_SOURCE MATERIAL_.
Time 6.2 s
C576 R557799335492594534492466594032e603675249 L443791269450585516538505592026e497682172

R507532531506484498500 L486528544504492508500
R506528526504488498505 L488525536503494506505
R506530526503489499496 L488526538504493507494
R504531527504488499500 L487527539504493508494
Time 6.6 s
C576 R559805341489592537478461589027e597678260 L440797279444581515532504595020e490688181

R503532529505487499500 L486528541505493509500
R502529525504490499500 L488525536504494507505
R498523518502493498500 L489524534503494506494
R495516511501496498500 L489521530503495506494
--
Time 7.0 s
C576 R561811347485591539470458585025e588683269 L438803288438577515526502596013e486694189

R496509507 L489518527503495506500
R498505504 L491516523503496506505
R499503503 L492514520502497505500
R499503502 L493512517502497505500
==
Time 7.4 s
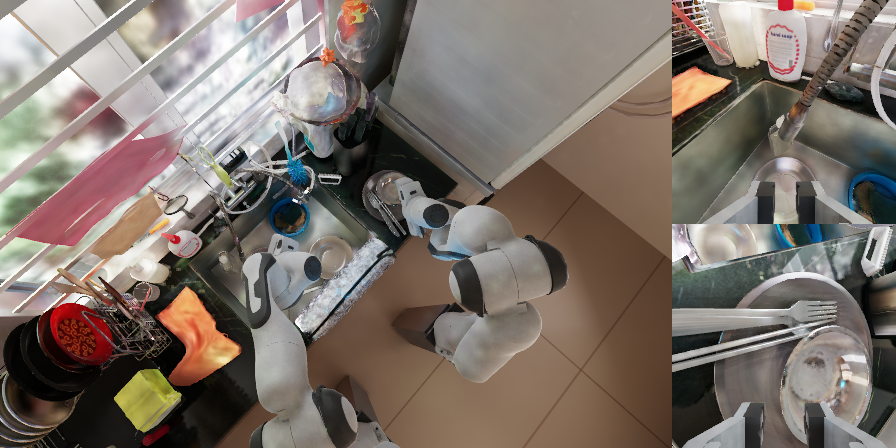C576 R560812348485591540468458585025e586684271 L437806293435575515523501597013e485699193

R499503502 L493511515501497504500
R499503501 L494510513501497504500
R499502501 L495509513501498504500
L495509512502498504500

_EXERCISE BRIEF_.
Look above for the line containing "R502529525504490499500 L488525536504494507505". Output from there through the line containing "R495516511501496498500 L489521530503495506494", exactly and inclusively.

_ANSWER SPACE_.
R502529525504490499500 L488525536504494507505
R498523518502493498500 L489524534503494506494
R495516511501496498500 L489521530503495506494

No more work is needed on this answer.